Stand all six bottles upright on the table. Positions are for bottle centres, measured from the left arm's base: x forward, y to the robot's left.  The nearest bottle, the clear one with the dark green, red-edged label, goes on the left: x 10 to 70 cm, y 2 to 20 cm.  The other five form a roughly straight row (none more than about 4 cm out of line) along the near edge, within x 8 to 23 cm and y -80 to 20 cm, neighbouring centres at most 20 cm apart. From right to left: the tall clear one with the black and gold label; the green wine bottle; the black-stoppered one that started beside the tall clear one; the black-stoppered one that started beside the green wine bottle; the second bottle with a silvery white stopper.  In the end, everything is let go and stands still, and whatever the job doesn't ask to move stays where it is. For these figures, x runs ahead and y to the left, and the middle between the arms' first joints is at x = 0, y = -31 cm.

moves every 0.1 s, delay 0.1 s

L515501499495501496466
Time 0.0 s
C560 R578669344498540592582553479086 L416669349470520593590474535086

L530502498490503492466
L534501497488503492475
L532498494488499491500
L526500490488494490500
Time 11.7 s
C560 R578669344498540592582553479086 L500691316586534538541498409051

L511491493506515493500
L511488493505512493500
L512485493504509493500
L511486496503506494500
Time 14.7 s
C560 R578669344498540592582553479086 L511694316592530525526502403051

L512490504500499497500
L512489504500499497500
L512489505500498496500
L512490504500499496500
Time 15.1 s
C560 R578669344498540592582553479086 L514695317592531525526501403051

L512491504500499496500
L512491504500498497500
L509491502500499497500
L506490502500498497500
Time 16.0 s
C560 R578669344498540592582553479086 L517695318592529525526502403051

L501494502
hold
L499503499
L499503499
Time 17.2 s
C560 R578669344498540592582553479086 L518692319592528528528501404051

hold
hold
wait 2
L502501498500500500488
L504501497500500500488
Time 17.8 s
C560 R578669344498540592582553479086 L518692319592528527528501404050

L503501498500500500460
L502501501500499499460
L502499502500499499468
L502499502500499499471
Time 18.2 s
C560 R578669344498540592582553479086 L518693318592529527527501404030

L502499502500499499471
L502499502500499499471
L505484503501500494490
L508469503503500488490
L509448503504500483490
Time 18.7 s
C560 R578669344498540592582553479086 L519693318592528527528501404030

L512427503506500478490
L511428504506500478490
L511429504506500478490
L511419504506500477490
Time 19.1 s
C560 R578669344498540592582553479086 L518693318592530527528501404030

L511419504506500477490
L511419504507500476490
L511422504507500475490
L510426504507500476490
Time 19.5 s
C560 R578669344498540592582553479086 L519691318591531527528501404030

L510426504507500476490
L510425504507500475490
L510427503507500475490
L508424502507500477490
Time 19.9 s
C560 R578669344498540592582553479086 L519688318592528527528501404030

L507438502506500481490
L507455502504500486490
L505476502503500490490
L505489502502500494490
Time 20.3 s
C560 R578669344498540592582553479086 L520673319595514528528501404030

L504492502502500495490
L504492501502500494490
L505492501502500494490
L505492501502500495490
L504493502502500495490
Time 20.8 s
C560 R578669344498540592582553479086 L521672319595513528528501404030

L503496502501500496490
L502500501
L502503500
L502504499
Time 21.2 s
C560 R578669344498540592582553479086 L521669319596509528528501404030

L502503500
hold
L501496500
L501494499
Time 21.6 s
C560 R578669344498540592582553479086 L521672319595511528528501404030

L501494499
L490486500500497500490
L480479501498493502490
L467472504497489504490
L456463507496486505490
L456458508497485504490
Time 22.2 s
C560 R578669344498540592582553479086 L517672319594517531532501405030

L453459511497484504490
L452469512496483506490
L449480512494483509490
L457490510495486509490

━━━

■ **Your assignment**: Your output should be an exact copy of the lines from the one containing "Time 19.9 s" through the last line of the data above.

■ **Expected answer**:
Time 19.9 s
C560 R578669344498540592582553479086 L519688318592528527528501404030

L507438502506500481490
L507455502504500486490
L505476502503500490490
L505489502502500494490
Time 20.3 s
C560 R578669344498540592582553479086 L520673319595514528528501404030

L504492502502500495490
L504492501502500494490
L505492501502500494490
L505492501502500495490
L504493502502500495490
Time 20.8 s
C560 R578669344498540592582553479086 L521672319595513528528501404030

L503496502501500496490
L502500501
L502503500
L502504499
Time 21.2 s
C560 R578669344498540592582553479086 L521669319596509528528501404030

L502503500
hold
L501496500
L501494499
Time 21.6 s
C560 R578669344498540592582553479086 L521672319595511528528501404030

L501494499
L490486500500497500490
L480479501498493502490
L467472504497489504490
L456463507496486505490
L456458508497485504490
Time 22.2 s
C560 R578669344498540592582553479086 L517672319594517531532501405030

L453459511497484504490
L452469512496483506490
L449480512494483509490
L457490510495486509490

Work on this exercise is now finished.